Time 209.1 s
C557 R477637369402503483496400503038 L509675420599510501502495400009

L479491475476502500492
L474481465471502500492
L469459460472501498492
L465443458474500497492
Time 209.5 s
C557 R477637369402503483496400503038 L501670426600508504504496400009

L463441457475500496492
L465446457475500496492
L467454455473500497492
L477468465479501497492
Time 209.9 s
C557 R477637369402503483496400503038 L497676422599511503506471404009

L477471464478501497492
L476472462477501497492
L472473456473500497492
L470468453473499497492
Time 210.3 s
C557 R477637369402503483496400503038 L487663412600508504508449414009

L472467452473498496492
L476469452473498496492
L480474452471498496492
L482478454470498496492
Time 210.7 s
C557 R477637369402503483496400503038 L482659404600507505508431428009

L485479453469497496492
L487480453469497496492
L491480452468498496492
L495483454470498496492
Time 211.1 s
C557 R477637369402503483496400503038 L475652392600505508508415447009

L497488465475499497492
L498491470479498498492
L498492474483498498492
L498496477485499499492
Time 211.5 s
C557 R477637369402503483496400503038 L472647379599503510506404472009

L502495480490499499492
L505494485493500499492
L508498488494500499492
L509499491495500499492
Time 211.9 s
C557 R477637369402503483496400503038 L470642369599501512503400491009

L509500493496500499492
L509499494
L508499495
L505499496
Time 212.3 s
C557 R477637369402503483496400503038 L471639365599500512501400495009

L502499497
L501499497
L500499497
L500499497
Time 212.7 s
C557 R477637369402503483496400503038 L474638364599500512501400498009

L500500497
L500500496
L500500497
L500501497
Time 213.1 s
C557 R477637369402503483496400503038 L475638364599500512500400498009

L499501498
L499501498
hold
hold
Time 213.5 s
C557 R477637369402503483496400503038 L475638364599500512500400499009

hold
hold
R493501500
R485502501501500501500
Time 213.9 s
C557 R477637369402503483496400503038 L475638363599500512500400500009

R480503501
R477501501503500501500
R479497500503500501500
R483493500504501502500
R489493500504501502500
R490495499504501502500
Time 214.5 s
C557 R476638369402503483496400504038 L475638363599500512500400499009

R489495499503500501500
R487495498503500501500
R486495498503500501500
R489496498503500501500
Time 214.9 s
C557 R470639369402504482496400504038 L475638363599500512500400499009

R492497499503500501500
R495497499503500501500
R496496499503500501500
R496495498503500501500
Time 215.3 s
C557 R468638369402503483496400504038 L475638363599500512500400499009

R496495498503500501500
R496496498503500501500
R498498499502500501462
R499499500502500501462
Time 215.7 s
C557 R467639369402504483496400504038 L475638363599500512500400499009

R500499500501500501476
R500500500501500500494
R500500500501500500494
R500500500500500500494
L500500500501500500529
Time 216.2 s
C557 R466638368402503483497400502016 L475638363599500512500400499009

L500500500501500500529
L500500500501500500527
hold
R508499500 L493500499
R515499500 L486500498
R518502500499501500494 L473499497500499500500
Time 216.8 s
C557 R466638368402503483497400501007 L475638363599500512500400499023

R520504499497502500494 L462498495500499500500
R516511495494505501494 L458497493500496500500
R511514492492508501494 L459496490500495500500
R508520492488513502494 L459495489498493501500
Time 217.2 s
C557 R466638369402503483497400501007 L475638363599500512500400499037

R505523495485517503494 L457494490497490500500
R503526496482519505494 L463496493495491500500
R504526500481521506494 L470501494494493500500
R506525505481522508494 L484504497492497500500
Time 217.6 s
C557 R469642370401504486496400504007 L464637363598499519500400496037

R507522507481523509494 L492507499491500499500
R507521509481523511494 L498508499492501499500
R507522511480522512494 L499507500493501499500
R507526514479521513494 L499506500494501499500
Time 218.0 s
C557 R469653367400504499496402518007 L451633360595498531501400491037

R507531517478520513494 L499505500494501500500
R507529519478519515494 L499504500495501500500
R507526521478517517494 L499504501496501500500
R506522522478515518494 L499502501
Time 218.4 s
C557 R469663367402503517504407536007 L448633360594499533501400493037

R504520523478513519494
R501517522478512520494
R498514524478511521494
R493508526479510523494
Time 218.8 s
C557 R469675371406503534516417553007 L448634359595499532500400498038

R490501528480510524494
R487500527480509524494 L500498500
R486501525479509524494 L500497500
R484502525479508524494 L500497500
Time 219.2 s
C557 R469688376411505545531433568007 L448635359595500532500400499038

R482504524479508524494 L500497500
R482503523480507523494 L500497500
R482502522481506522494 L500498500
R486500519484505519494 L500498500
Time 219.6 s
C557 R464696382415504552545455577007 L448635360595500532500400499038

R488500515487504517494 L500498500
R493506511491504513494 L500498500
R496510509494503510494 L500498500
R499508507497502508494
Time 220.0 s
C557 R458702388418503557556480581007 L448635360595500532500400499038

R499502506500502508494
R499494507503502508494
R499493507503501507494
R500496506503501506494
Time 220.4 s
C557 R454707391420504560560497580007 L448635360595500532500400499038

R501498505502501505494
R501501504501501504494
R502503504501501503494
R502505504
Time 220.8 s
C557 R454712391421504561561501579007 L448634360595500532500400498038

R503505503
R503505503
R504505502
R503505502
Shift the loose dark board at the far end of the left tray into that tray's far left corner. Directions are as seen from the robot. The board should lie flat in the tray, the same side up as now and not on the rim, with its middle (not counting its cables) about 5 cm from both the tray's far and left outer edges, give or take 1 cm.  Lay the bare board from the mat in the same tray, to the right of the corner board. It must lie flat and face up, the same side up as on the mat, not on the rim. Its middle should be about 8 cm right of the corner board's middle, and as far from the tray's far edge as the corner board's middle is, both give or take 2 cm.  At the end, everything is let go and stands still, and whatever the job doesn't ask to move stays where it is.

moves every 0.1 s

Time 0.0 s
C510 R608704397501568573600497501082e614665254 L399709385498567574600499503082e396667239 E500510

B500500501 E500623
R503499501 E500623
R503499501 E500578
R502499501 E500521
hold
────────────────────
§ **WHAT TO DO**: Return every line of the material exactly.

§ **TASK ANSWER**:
Time 209.1 s
C557 R477637369402503483496400503038 L509675420599510501502495400009

L479491475476502500492
L474481465471502500492
L469459460472501498492
L465443458474500497492
Time 209.5 s
C557 R477637369402503483496400503038 L501670426600508504504496400009

L463441457475500496492
L465446457475500496492
L467454455473500497492
L477468465479501497492
Time 209.9 s
C557 R477637369402503483496400503038 L497676422599511503506471404009

L477471464478501497492
L476472462477501497492
L472473456473500497492
L470468453473499497492
Time 210.3 s
C557 R477637369402503483496400503038 L487663412600508504508449414009

L472467452473498496492
L476469452473498496492
L480474452471498496492
L482478454470498496492
Time 210.7 s
C557 R477637369402503483496400503038 L482659404600507505508431428009

L485479453469497496492
L487480453469497496492
L491480452468498496492
L495483454470498496492
Time 211.1 s
C557 R477637369402503483496400503038 L475652392600505508508415447009

L497488465475499497492
L498491470479498498492
L498492474483498498492
L498496477485499499492
Time 211.5 s
C557 R477637369402503483496400503038 L472647379599503510506404472009

L502495480490499499492
L505494485493500499492
L508498488494500499492
L509499491495500499492
Time 211.9 s
C557 R477637369402503483496400503038 L470642369599501512503400491009

L509500493496500499492
L509499494
L508499495
L505499496
Time 212.3 s
C557 R477637369402503483496400503038 L471639365599500512501400495009

L502499497
L501499497
L500499497
L500499497
Time 212.7 s
C557 R477637369402503483496400503038 L474638364599500512501400498009

L500500497
L500500496
L500500497
L500501497
Time 213.1 s
C557 R477637369402503483496400503038 L475638364599500512500400498009

L499501498
L499501498
hold
hold
Time 213.5 s
C557 R477637369402503483496400503038 L475638364599500512500400499009

hold
hold
R493501500
R485502501501500501500
Time 213.9 s
C557 R477637369402503483496400503038 L475638363599500512500400500009

R480503501
R477501501503500501500
R479497500503500501500
R483493500504501502500
R489493500504501502500
R490495499504501502500
Time 214.5 s
C557 R476638369402503483496400504038 L475638363599500512500400499009

R489495499503500501500
R487495498503500501500
R486495498503500501500
R489496498503500501500
Time 214.9 s
C557 R470639369402504482496400504038 L475638363599500512500400499009

R492497499503500501500
R495497499503500501500
R496496499503500501500
R496495498503500501500
Time 215.3 s
C557 R468638369402503483496400504038 L475638363599500512500400499009

R496495498503500501500
R496496498503500501500
R498498499502500501462
R499499500502500501462
Time 215.7 s
C557 R467639369402504483496400504038 L475638363599500512500400499009

R500499500501500501476
R500500500501500500494
R500500500501500500494
R500500500500500500494
L500500500501500500529
Time 216.2 s
C557 R466638368402503483497400502016 L475638363599500512500400499009

L500500500501500500529
L500500500501500500527
hold
R508499500 L493500499
R515499500 L486500498
R518502500499501500494 L473499497500499500500
Time 216.8 s
C557 R466638368402503483497400501007 L475638363599500512500400499023

R520504499497502500494 L462498495500499500500
R516511495494505501494 L458497493500496500500
R511514492492508501494 L459496490500495500500
R508520492488513502494 L459495489498493501500
Time 217.2 s
C557 R466638369402503483497400501007 L475638363599500512500400499037

R505523495485517503494 L457494490497490500500
R503526496482519505494 L463496493495491500500
R504526500481521506494 L470501494494493500500
R506525505481522508494 L484504497492497500500
Time 217.6 s
C557 R469642370401504486496400504007 L464637363598499519500400496037

R507522507481523509494 L492507499491500499500
R507521509481523511494 L498508499492501499500
R507522511480522512494 L499507500493501499500
R507526514479521513494 L499506500494501499500
Time 218.0 s
C557 R469653367400504499496402518007 L451633360595498531501400491037

R507531517478520513494 L499505500494501500500
R507529519478519515494 L499504500495501500500
R507526521478517517494 L499504501496501500500
R506522522478515518494 L499502501
Time 218.4 s
C557 R469663367402503517504407536007 L448633360594499533501400493037

R504520523478513519494
R501517522478512520494
R498514524478511521494
R493508526479510523494
Time 218.8 s
C557 R469675371406503534516417553007 L448634359595499532500400498038

R490501528480510524494
R487500527480509524494 L500498500
R486501525479509524494 L500497500
R484502525479508524494 L500497500
Time 219.2 s
C557 R469688376411505545531433568007 L448635359595500532500400499038

R482504524479508524494 L500497500
R482503523480507523494 L500497500
R482502522481506522494 L500498500
R486500519484505519494 L500498500
Time 219.6 s
C557 R464696382415504552545455577007 L448635360595500532500400499038

R488500515487504517494 L500498500
R493506511491504513494 L500498500
R496510509494503510494 L500498500
R499508507497502508494
Time 220.0 s
C557 R458702388418503557556480581007 L448635360595500532500400499038

R499502506500502508494
R499494507503502508494
R499493507503501507494
R500496506503501506494
Time 220.4 s
C557 R454707391420504560560497580007 L448635360595500532500400499038

R501498505502501505494
R501501504501501504494
R502503504501501503494
R502505504
Time 220.8 s
C557 R454712391421504561561501579007 L448634360595500532500400498038

R503505503
R503505503
R504505502
R503505502
Shift the loose dark board at the far end of the left tray into that tray's far left corner. Directions are as seen from the robot. The board should lie flat in the tray, the same side up as now and not on the rim, with its middle (not counting its cables) about 5 cm from both the tray's far and left outer edges, give or take 1 cm.  Lay the bare board from the mat in the same tray, to the right of the corner board. It must lie flat and face up, the same side up as on the mat, not on the rim. Its middle should be about 8 cm right of the corner board's middle, and as far from the tray's far edge as the corner board's middle is, both give or take 2 cm.  At the end, everything is let go and stands still, and whatever the job doesn't ask to move stays where it is.

moves every 0.1 s

Time 0.0 s
C510 R608704397501568573600497501082e614665254 L399709385498567574600499503082e396667239 E500510

B500500501 E500623
R503499501 E500623
R503499501 E500578
R502499501 E500521
hold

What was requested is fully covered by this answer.